New year…what does that equate to? A new me? A new era? A new chapter? A new beginning? All of the above?
Eh, to be honest, I’ve gotten incredibly sick of New Year’s resolutions last year given that my daily life became so energy-taxing in itself that I couldn’t keep myself as accountable with my long-term goals as I usually would. I’ve established, at least for my personal life, that it’s more important to improve yourself on a regular basis than an annual one. Set pursuits for yourself every day, every week, every month, and allow yourself to grow in smaller increments than in one full blow. After all, that’s really the true nature of growth–you don’t wake up as an adult one day, you become an adult after many, many years.
To summarize this year in one sentence is an arduous challenge. Let’s classify this as how Ariana Grande summed up her own experience–“best for her career, worst for her life”–given that my blog’s statistics and social media following reached an all-time high record in traffic, yet behind the scenes, a convoluted twister of downfalls came my way. Similarly to her experience, there’s much forgiving I have to practice for myself, specifically. I know much of what I’ve come across is not in my control, but I did not always handle these hurdles in the most practical ways.
Truth is, I lost a lot this year. Many opportunities, a couple of memories, and a handful of relationships–many of them I will never retrieve again. I cried more this year than I ever have. I encountered more than enough days where I wanted to travel back in time, redo history, or nix it all together. I got stuck in a position where even feeling normal seemed difficult. I began to relive the moments that traumatized me back in eighth grade–the trauma of neglect, rejection, hopelessness, fear, and turbulence. Everything that anguished me in my youth returned, simply taken in a different form that mandated a different type of introspection that I still have to work on.
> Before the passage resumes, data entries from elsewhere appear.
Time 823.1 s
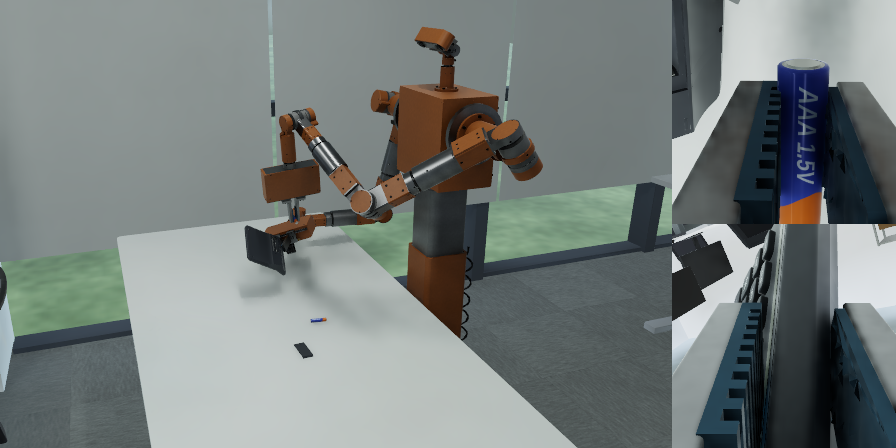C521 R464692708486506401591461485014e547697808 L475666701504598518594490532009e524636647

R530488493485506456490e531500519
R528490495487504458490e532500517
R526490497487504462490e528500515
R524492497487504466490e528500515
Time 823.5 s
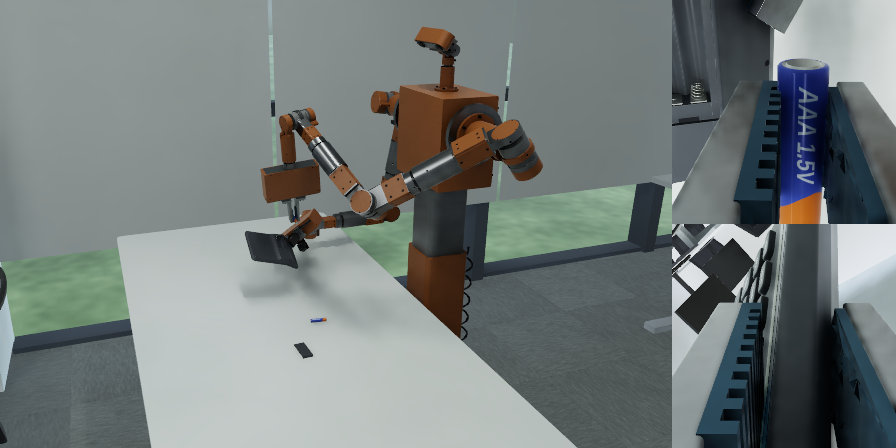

Another truth: I also learned a lot. I truly found the best lifestyle I possibly could have in terms of diet and exercise. Eating pizza on Wednesdays and salads on a Friday or a Saturday is enjoyable and easy for me now! Same with taking more than one rest day out of the week or walking less than 10,000 steps a day if necessary. The world can be cruel, which is something that we need to change. It is critical to experience the worst emotions to their most intensive degrees to gain the most insight and to enjoy the counter-positive emotions to their most intensive degrees in the future. Stitches can mend wounds but scars remain in the flesh. Take every opportunity you can to be honest with yourself and to others about yourself. There is always more to discover, so never give up even if you’ve felt like you’ve tried far too many times. Say what’s on your mind, not what everybody else wants to hear. Additionally, not everything has a rationale, but everything has an explicable reason.
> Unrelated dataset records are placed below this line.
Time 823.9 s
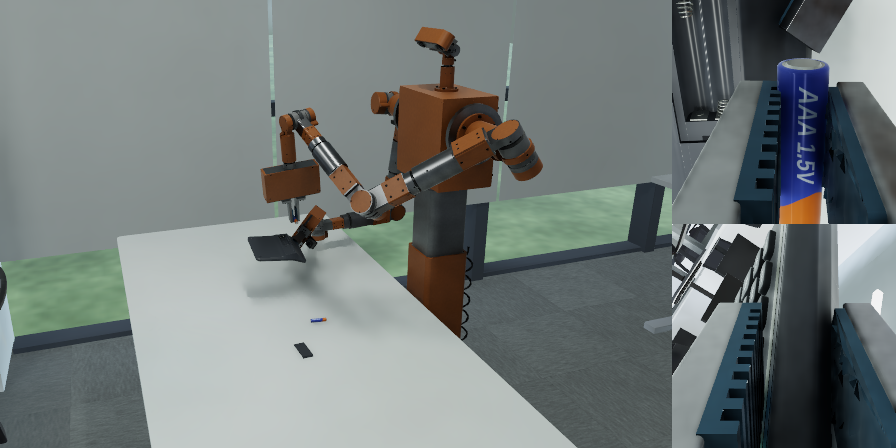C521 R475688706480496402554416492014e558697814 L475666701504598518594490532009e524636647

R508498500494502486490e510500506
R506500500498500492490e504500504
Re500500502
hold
This isn’t to say that I don’t regret anything. I truly believe I could have proceeded with certain aspects of my life differently. I recognize that, oftentimes, I was dishonest with myself. I attempted to convince myself that I was satisfied when I wasn’t. Several times, I acted emotionally rash enough for me to endanger those around myself and others. I almost convinced myself that I was pointless, and the last that this world needs is another harm to society. All my intentions mean well. I can simply feel so helpless without any resources that the best plan seems to be not dealing with them at all and doing nothing but lie down while staring at the ceiling.
There were many chances I could have taken had I made alternative decisions in the past. Then again, I still hold the understanding that everything, everyone, and every event has its own unique significance. I am on time and I am where I need to be. This idea may not seem legitimate to me on a daily basis, but really, at the end of it all, it really does persevere to truth. Candidness, utmost understanding, and critical introspection have been my three musketeers this year.
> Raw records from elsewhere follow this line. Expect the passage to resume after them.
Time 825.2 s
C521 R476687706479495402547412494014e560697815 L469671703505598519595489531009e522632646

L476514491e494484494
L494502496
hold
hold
To all the people I have met this year: I genuinely hope that I served you of purpose. I aim to gratify your days with insight, growth, and happiness (though not everyone I’ve encountered experienced the latter with me). I aspire to be part of your story and hopefully I wasn’t just another body walking past you in the background. Truth is, I may not wish the best for you right now. I genuinely may want you to feel the same amount of pain that I have, if not more, at least for the time being. Still, I appreciate you all and I will for eternity, even if you wounded me multiple times. Later on, I intend to do the same with more people.
Ultimately, I still experience grief every now and then. It genuinely is nothing new and I no longer think about the tougher times as often. That may seem pretty depressing, but it’s actually benefited me more than ever because I can cope with it more composedly. Not every year has to begin or end with rainbows and sunshine. After all, none of that can happen without the storms and the darkness.
What are my intentions for 2019? As of now, my ambitions are set for whatever I will come across in the year. There are no concrete goals I’ve set as of now, but they generally encompass learning to adapt to times of uncertainty and gain more trust in myself. To be frank, I have absolutely no clue of what 2019 will bestow. Maybe it will be the greatest yest for my life. Maybe it will be even worse. All I know is that this year has prepared me more than enough for other challenges to come and to express more gratitude than ever for my accomplishments.
Farewell, 2018. You were the hardest year yet. I haven’t forgiven you entirely, but I appreciate you for what you’ve granted me.